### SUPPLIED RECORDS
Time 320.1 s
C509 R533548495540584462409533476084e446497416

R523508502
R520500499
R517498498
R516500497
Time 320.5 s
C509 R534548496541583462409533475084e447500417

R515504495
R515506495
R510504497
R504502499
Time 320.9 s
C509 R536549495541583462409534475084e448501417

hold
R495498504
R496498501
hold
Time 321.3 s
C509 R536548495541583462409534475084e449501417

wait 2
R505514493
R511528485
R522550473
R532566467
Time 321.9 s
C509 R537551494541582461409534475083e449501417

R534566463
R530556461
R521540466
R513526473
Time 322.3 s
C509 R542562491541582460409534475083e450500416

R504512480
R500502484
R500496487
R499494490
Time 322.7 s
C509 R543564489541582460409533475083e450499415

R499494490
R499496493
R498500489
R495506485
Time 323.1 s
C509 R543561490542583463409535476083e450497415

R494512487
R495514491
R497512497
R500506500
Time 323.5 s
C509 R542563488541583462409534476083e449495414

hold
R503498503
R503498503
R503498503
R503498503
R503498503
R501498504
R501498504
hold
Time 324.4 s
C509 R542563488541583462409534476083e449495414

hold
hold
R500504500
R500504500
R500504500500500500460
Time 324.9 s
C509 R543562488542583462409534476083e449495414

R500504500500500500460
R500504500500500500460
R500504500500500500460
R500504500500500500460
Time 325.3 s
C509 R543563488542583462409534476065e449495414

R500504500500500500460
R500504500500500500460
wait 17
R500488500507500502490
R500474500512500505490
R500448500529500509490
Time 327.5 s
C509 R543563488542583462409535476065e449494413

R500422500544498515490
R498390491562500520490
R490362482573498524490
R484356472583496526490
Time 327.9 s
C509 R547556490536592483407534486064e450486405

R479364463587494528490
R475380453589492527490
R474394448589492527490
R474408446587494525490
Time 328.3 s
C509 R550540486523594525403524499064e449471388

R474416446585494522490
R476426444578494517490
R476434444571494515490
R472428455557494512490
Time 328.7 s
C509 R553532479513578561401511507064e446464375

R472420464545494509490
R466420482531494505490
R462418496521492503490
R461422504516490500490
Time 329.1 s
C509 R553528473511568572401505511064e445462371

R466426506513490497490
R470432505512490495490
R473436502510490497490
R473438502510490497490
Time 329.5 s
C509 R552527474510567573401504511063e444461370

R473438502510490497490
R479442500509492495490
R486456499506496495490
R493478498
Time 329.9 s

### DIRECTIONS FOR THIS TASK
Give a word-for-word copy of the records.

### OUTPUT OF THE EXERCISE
Time 320.1 s
C509 R533548495540584462409533476084e446497416

R523508502
R520500499
R517498498
R516500497
Time 320.5 s
C509 R534548496541583462409533475084e447500417

R515504495
R515506495
R510504497
R504502499
Time 320.9 s
C509 R536549495541583462409534475084e448501417

hold
R495498504
R496498501
hold
Time 321.3 s
C509 R536548495541583462409534475084e449501417

wait 2
R505514493
R511528485
R522550473
R532566467
Time 321.9 s
C509 R537551494541582461409534475083e449501417

R534566463
R530556461
R521540466
R513526473
Time 322.3 s
C509 R542562491541582460409534475083e450500416

R504512480
R500502484
R500496487
R499494490
Time 322.7 s
C509 R543564489541582460409533475083e450499415

R499494490
R499496493
R498500489
R495506485
Time 323.1 s
C509 R543561490542583463409535476083e450497415

R494512487
R495514491
R497512497
R500506500
Time 323.5 s
C509 R542563488541583462409534476083e449495414

hold
R503498503
R503498503
R503498503
R503498503
R503498503
R501498504
R501498504
hold
Time 324.4 s
C509 R542563488541583462409534476083e449495414

hold
hold
R500504500
R500504500
R500504500500500500460
Time 324.9 s
C509 R543562488542583462409534476083e449495414

R500504500500500500460
R500504500500500500460
R500504500500500500460
R500504500500500500460
Time 325.3 s
C509 R543563488542583462409534476065e449495414

R500504500500500500460
R500504500500500500460
wait 17
R500488500507500502490
R500474500512500505490
R500448500529500509490
Time 327.5 s
C509 R543563488542583462409535476065e449494413

R500422500544498515490
R498390491562500520490
R490362482573498524490
R484356472583496526490
Time 327.9 s
C509 R547556490536592483407534486064e450486405

R479364463587494528490
R475380453589492527490
R474394448589492527490
R474408446587494525490
Time 328.3 s
C509 R550540486523594525403524499064e449471388

R474416446585494522490
R476426444578494517490
R476434444571494515490
R472428455557494512490
Time 328.7 s
C509 R553532479513578561401511507064e446464375

R472420464545494509490
R466420482531494505490
R462418496521492503490
R461422504516490500490
Time 329.1 s
C509 R553528473511568572401505511064e445462371

R466426506513490497490
R470432505512490495490
R473436502510490497490
R473438502510490497490
Time 329.5 s
C509 R552527474510567573401504511063e444461370

R473438502510490497490
R479442500509492495490
R486456499506496495490
R493478498
Time 329.9 s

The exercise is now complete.